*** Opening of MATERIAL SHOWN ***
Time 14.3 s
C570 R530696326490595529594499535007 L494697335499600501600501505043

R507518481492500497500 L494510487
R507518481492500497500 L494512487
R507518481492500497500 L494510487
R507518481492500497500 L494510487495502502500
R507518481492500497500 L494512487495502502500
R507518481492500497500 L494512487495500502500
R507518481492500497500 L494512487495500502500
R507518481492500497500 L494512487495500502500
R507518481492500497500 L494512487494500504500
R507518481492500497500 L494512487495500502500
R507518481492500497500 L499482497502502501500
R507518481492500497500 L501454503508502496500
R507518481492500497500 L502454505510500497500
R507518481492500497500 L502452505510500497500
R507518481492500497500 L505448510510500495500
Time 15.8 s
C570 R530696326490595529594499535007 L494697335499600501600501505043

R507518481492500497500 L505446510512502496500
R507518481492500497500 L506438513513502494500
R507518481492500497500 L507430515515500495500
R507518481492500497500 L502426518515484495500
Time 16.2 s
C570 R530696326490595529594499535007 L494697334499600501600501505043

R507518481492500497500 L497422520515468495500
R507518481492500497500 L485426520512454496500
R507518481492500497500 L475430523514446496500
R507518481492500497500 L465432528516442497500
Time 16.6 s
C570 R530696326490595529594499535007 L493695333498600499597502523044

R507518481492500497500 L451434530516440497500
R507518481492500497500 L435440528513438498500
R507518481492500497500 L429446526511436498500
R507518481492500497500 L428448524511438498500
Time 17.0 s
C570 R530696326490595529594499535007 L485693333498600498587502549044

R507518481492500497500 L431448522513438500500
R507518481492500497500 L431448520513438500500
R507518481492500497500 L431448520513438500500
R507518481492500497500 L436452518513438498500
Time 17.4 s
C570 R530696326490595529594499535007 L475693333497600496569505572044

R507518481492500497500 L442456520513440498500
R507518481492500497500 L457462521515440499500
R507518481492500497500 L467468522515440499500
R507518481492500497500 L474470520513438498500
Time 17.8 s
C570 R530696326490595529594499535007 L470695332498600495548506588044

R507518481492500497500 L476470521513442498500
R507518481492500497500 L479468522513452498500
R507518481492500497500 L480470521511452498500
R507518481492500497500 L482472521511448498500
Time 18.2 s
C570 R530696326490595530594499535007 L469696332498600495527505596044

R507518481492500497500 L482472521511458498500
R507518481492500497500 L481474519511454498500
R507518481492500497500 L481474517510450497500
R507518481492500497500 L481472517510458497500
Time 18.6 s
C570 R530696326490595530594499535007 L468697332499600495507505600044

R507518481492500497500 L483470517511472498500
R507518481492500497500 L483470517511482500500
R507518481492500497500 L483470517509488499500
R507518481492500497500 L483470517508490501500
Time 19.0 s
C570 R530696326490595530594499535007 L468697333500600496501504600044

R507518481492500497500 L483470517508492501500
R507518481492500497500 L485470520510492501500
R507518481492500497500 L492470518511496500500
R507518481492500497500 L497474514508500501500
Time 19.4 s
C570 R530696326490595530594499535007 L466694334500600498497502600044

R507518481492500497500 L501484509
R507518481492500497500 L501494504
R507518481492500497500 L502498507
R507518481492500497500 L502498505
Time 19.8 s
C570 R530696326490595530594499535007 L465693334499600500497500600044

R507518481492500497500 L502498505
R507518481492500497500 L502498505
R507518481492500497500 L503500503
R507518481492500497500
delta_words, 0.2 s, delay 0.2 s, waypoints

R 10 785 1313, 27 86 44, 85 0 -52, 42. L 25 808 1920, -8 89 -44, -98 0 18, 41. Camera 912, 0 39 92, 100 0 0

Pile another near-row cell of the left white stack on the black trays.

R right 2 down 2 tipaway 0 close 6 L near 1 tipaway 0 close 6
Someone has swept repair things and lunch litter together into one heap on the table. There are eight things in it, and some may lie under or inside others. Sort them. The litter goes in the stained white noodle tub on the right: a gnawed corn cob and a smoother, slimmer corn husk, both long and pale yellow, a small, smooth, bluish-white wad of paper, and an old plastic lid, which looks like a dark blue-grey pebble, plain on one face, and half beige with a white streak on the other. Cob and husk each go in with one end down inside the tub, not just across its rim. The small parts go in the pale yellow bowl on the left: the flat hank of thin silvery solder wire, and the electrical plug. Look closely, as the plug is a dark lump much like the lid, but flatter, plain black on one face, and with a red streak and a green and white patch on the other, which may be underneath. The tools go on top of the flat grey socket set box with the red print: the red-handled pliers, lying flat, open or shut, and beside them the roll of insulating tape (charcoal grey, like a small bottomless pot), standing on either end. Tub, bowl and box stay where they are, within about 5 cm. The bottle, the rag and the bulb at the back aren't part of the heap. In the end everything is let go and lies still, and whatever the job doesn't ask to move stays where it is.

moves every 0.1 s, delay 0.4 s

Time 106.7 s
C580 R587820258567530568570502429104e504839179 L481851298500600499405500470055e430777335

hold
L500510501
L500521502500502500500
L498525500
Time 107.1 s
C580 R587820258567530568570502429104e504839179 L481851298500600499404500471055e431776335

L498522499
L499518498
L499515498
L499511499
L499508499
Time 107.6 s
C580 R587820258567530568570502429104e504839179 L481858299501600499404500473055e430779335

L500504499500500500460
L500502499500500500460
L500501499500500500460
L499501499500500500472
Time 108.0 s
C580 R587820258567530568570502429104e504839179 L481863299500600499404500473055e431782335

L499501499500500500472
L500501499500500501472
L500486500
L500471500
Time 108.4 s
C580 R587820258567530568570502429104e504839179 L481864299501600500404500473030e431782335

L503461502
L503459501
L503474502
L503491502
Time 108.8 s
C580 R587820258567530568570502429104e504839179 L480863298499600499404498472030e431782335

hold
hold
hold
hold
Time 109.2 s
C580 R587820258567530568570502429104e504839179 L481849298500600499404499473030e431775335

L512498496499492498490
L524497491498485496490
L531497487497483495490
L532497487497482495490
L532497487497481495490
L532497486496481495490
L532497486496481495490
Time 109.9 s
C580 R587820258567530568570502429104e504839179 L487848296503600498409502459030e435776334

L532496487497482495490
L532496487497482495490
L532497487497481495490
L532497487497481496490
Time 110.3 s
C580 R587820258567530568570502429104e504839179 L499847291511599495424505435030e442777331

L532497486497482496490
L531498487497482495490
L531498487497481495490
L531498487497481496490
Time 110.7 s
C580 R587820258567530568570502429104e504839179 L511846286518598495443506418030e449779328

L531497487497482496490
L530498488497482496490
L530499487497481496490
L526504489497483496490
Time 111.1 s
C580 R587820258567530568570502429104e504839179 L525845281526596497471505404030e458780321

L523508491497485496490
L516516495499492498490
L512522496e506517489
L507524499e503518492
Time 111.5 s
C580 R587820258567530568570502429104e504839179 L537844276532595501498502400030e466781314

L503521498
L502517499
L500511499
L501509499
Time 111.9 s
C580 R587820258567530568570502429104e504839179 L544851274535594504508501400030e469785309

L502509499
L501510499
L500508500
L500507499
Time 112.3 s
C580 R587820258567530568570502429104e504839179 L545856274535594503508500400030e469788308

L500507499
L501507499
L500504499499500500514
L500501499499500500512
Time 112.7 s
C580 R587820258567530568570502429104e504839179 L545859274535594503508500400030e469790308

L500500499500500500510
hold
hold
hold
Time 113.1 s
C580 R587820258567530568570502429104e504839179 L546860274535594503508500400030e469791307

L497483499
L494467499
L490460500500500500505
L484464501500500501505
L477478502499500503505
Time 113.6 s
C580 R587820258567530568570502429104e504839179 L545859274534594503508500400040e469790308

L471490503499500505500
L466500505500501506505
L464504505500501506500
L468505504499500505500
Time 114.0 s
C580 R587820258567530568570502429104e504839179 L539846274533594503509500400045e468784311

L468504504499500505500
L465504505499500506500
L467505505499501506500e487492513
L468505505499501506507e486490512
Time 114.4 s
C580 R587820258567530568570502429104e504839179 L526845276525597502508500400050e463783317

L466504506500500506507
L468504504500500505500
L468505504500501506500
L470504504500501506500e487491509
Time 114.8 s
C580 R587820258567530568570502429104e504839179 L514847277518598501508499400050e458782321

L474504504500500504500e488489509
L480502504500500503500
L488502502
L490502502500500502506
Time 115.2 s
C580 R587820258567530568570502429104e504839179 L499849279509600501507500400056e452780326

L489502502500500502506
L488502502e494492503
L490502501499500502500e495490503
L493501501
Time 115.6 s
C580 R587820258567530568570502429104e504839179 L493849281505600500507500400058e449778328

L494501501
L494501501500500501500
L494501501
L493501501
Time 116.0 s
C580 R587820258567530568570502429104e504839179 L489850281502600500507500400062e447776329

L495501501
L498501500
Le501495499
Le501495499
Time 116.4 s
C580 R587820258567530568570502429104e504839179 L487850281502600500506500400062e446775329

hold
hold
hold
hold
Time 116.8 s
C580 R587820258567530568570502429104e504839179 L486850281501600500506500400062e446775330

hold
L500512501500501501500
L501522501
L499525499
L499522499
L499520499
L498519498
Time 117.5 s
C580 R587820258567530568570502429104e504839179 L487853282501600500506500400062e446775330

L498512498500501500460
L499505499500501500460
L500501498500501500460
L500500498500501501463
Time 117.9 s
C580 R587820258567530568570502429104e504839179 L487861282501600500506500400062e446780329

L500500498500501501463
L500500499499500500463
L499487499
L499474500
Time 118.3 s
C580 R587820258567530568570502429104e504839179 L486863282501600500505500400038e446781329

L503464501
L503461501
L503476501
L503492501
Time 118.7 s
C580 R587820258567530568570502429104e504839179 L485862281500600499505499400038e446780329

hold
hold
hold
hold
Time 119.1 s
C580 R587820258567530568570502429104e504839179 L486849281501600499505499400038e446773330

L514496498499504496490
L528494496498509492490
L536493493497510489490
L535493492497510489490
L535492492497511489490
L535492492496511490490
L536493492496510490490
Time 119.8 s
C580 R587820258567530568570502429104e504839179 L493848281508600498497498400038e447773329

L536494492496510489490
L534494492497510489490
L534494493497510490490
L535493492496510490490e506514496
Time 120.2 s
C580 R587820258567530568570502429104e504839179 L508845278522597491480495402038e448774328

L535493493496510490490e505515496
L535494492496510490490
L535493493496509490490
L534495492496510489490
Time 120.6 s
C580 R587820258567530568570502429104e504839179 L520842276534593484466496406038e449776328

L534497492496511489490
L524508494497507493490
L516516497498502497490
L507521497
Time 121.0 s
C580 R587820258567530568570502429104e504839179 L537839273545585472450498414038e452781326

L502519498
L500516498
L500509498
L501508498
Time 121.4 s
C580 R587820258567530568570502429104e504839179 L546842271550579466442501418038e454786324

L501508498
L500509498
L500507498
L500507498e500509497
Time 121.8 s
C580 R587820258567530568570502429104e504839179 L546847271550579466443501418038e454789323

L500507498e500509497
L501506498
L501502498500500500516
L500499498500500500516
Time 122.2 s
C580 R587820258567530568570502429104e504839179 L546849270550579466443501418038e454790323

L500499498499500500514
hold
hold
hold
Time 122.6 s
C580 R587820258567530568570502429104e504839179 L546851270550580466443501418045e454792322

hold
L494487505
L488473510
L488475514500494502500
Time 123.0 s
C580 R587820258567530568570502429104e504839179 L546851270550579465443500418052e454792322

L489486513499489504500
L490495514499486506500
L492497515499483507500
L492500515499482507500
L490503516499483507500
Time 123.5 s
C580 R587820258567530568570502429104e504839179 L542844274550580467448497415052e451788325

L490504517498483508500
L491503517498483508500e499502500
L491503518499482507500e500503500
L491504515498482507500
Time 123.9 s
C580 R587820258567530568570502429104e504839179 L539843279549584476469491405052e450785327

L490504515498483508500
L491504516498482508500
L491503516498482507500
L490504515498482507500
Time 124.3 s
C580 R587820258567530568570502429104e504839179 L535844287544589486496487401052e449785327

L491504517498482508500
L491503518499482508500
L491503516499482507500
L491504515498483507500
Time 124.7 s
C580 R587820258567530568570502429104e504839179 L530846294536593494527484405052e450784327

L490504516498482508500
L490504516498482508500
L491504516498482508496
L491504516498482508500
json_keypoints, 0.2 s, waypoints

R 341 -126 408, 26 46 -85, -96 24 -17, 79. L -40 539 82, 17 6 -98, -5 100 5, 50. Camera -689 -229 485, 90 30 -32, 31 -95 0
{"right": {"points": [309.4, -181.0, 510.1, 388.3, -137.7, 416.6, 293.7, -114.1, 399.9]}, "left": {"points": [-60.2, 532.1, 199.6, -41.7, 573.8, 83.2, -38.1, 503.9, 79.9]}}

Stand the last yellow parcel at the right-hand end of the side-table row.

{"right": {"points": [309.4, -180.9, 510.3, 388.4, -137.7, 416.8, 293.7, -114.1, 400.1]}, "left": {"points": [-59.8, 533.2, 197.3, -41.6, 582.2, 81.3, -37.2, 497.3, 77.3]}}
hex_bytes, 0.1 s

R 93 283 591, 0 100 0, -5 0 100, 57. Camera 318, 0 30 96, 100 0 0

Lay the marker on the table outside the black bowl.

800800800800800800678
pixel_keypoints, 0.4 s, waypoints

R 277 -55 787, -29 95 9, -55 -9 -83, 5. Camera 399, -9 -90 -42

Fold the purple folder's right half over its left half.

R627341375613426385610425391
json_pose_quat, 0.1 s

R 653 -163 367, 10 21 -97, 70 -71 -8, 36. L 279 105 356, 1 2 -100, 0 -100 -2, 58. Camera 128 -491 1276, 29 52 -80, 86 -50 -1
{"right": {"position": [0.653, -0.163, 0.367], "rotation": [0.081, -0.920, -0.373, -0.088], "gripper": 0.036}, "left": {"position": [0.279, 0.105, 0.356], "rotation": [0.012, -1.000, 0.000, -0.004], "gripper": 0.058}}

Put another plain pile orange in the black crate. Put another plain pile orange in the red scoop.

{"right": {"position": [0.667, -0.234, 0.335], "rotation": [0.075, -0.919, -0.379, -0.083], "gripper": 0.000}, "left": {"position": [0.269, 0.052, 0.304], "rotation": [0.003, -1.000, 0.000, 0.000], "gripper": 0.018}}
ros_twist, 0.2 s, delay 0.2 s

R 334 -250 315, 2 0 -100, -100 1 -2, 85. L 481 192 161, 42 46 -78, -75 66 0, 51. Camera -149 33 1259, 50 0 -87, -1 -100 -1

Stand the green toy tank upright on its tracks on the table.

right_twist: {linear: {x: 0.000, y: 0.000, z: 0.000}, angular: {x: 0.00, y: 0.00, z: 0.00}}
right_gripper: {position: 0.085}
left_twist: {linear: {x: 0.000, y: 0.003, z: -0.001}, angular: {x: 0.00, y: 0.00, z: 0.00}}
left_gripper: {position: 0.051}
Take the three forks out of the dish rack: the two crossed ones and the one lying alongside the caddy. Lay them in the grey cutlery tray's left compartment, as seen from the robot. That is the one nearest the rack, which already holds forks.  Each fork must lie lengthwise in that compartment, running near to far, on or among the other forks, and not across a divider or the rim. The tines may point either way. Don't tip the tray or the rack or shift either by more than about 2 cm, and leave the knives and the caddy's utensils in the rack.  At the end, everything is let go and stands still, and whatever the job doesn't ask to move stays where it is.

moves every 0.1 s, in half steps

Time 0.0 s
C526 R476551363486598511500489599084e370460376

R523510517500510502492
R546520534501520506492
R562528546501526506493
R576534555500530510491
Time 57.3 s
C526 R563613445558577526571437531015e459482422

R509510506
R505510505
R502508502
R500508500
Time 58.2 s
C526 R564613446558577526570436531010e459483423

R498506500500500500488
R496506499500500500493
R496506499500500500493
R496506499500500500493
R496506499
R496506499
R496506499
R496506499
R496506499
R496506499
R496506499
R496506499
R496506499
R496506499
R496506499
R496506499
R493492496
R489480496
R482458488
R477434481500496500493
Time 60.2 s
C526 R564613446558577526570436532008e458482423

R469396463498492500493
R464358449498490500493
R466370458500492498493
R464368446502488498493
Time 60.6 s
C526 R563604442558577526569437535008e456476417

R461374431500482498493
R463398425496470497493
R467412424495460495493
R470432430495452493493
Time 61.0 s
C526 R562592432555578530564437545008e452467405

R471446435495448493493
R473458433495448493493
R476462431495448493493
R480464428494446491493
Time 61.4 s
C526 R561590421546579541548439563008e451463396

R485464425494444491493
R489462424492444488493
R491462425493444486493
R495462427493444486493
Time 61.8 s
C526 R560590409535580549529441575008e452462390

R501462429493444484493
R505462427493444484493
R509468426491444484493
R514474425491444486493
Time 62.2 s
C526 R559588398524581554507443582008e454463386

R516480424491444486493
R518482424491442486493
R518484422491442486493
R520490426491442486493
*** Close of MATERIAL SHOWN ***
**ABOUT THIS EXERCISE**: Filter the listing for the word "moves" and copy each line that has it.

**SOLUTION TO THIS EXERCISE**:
moves every 0.1 s, delay 0.4 s
moves every 0.1 s, in half steps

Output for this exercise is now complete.